Ha enfrentado diversas formas de discriminación y violación a sus derechos debido a su historia política, su discapacidad física, su orientación sexual y su identidad de género, al vivir un proceso de reasignación sexo-genérica. Acompaña y asesora a Intersindicalistas, un colectivo formado por trabajadoras de taquilla del metro de la ciudad de México. Fue candidata a la Presidencia de la Comisión de Derechos Humanos del Distrito Federal en 2013.

 

“Mi nombre es Irina Layevska Echeverría Gaitán y pertenezco al Partido Revolucionario de los Trabajadores desde hace casi 30 años.  Trabajo en la UNAM y acompaño a un colectivo de trabajadoras de taquilla del metro de la Ciudad de México. Comencé mi trabajo de defensa como asesora política. Mi trayectoria en la lucha social y de izquierda me ha permitido darme cuenta de las violaciones a los derechos humanos en México.

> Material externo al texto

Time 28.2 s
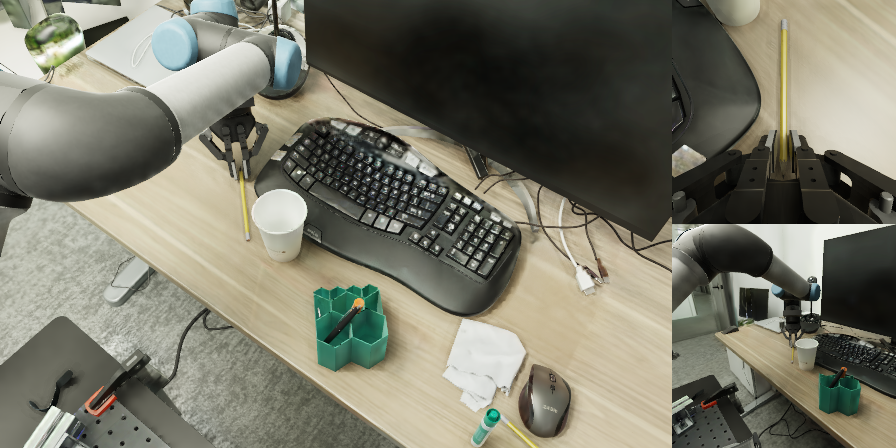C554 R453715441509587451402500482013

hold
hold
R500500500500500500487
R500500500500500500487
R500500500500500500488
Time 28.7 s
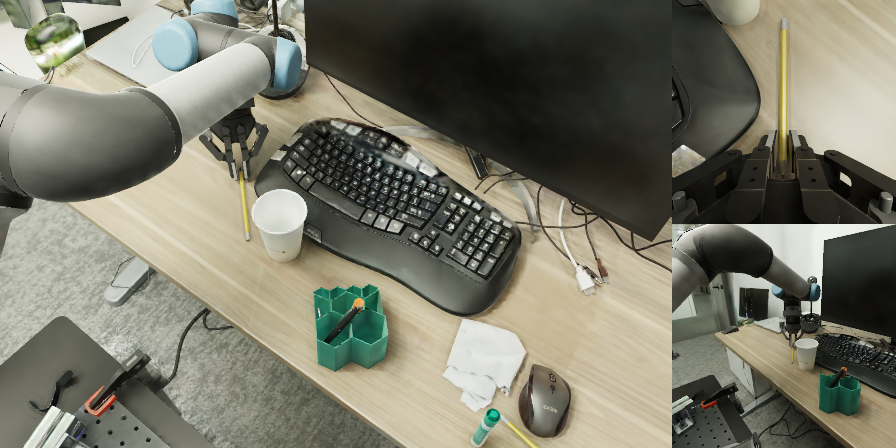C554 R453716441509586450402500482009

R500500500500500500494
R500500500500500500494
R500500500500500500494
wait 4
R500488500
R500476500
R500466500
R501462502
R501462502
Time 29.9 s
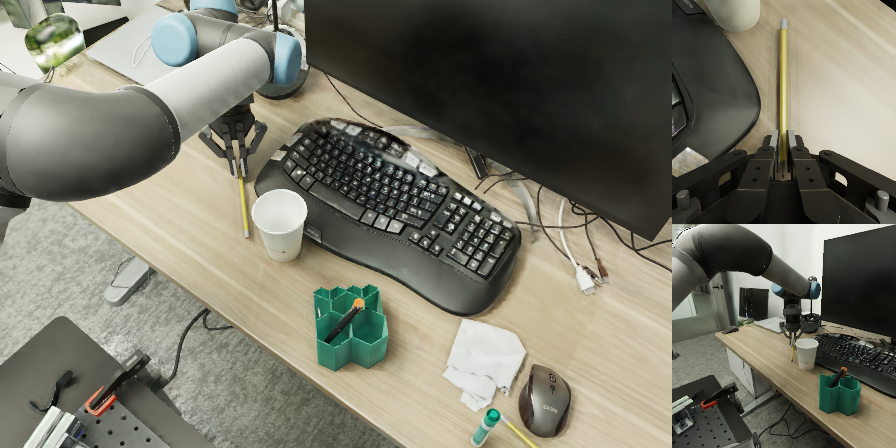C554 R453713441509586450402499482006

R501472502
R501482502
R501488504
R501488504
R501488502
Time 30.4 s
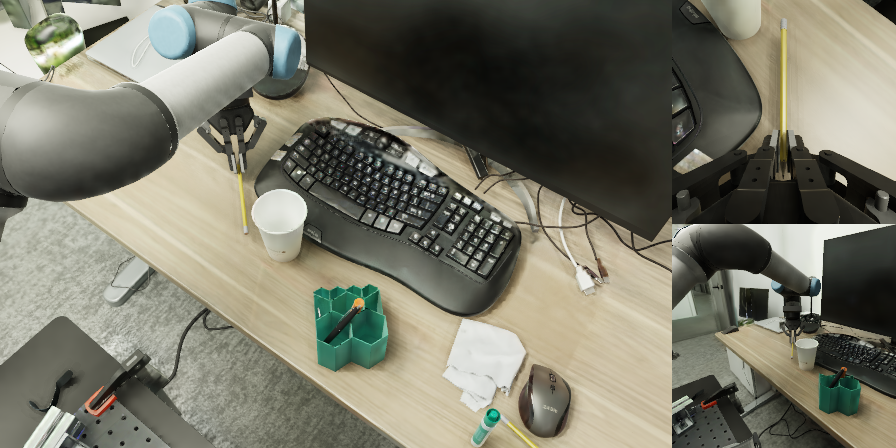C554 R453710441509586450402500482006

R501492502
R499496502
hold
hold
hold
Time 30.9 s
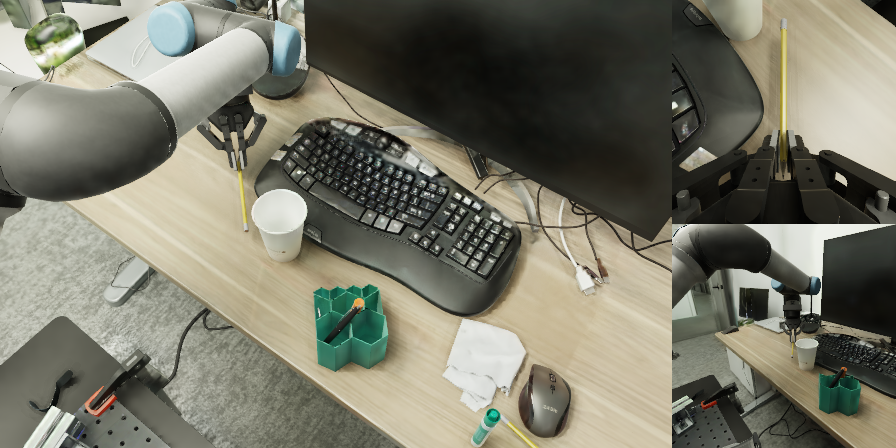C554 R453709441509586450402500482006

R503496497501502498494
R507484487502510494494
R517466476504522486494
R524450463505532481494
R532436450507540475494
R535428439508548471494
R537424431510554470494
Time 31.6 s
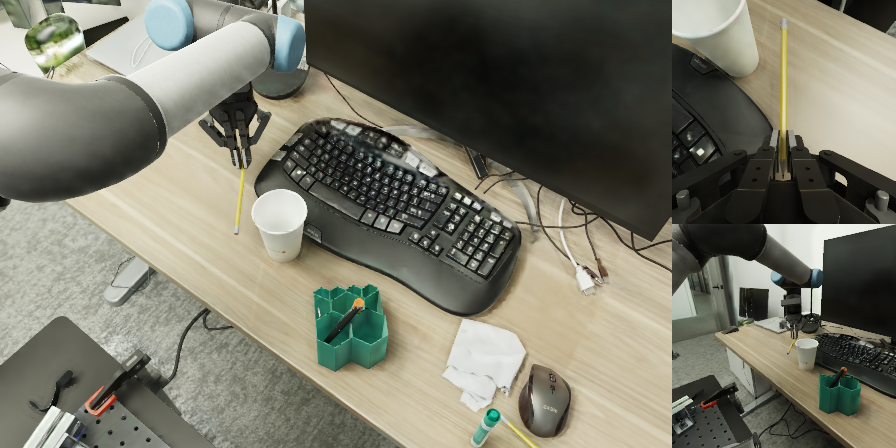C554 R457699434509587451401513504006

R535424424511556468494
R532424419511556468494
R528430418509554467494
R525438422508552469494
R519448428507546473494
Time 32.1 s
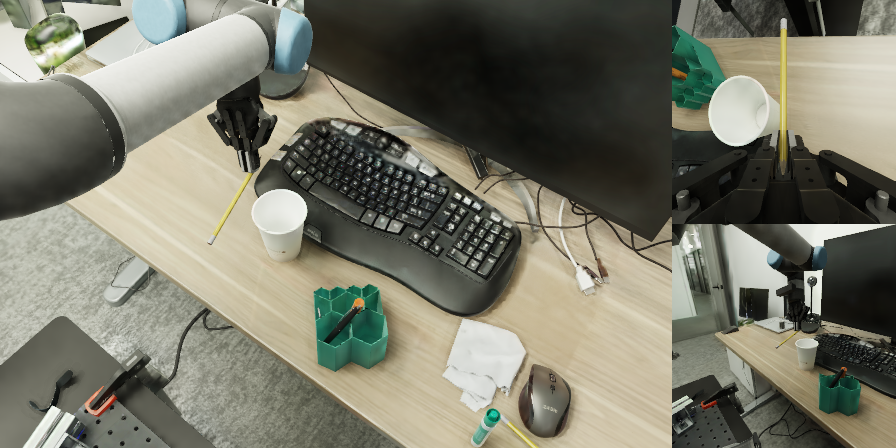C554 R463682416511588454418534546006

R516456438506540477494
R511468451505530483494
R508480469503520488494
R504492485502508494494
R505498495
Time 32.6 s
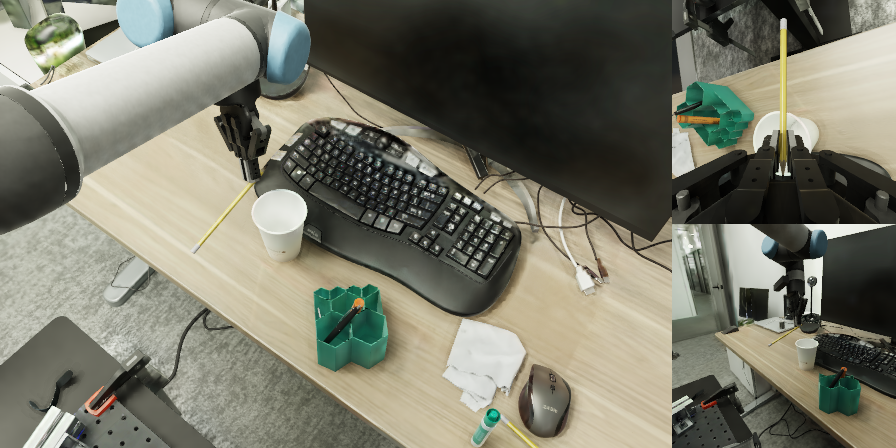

En mi propia experiencia viví diferentes violaciones a mis derechos cuando comencé mi proceso de reasignación sexo-genérica. Actualmente vivimos en una sociedad patriarcal, falocéntrica y machista; en un sistema de discriminación basado en el sexo que privilegia lo masculino, en el cual yo al “renunciar” al sexo masculino, “renuncié” al derecho de contar con una identidad jurídica conforme a mi identidad de género. ¡Era una mujer indocumentada en mi propio país! Caí en pánico, desamparo y agresiones de terceras personas, por eso acudí al CONAPRED.

Exige a las autoridades que actúen

para que México deje de ser uno de los países más peligrosos del mundo para las personas defensoras de derechos humanos.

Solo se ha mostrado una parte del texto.